The classic example here might be the ‘loony left’ of the 1980s, organised around local authorities in London, Sheffield, Manchester and elsewhere. Non-metropolitan ‘voters’, noted the Labour leadership around Neil Kinnock, were either unaware or unworried by the economic agenda of these radical councils, but were repelled by their closeness to social movements, and their vigorous support of LGBT, anti-racist, and anti-imperialist movements; accordingly, Kinnock hung them out to dry.

Yet at almost every step of the way, the ‘loony left’ were proven correct in their own culture war, and their apparently unpopular—even ‘lunatic’—positions such as opposition to Section 28, support of equalising the age of consent, support for the ANC, and support for dialogue with Irish Republicans, to name a few, all became consensus politics and in some cases law under New Labour. To use an obvious contemporary example, the same argument should be made about the left and the fight for transgender rights in 2021. However inconvenient solidarity with that battle may apparently be now, we know very well how those who stand in its way will be seen in a decade or two’s time.

So there has to be a way to establish friendly links between subcultures and a mainstream mass movement for power. The 1980s left actually has plenty of still inspiring examples of doing so. The free festivals and musical events of the Greater London Council drew on the way Rock Against Racism had brought the undoubtedly subcultural (and undoubtedly political) scenes around punk, roots reggae, and 2-tone under a wider political umbrella, using it to create microcosms of convivial solidarity.

Around the same time, during the 1984-85 strike, the young communists of Lesbians and Gays Support the Miners ignored the notion that people in pit villages were ‘socially conservative’, and gave the National Union of Mineworkers their uncritical support. The NUM itself, only a few years earlier, had went much further than the mainstream of the trade union movement in support of the south Asian women striking at Grunwick’s in West London.

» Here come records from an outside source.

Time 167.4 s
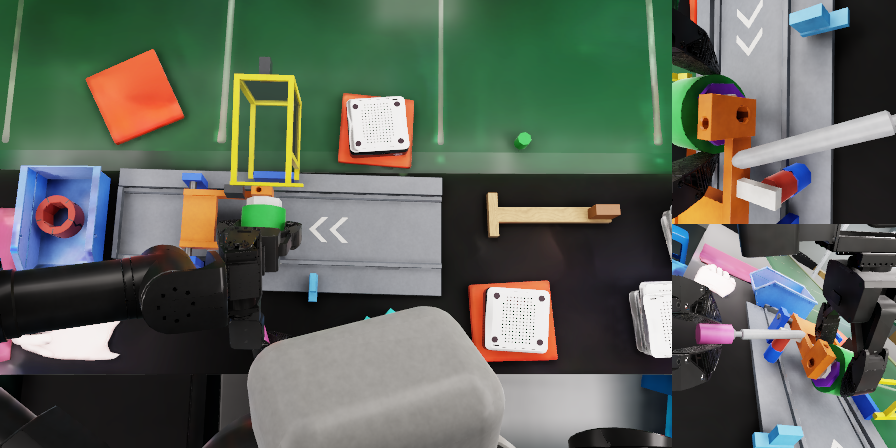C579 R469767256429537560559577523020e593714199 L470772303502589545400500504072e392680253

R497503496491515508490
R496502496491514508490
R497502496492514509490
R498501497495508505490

What these movements all did was not so much to refuse a ‘culture war’ as such, but to refuse fighting on their opponents’ terms, which set up a divide between ‘ordinary decent people’ and sundry deviants and loonies. Actually, their actions proved, that divide was porous, much more easily breached than many might think. The means of breaching it is one of those simple things so hard to achieve: solidarity.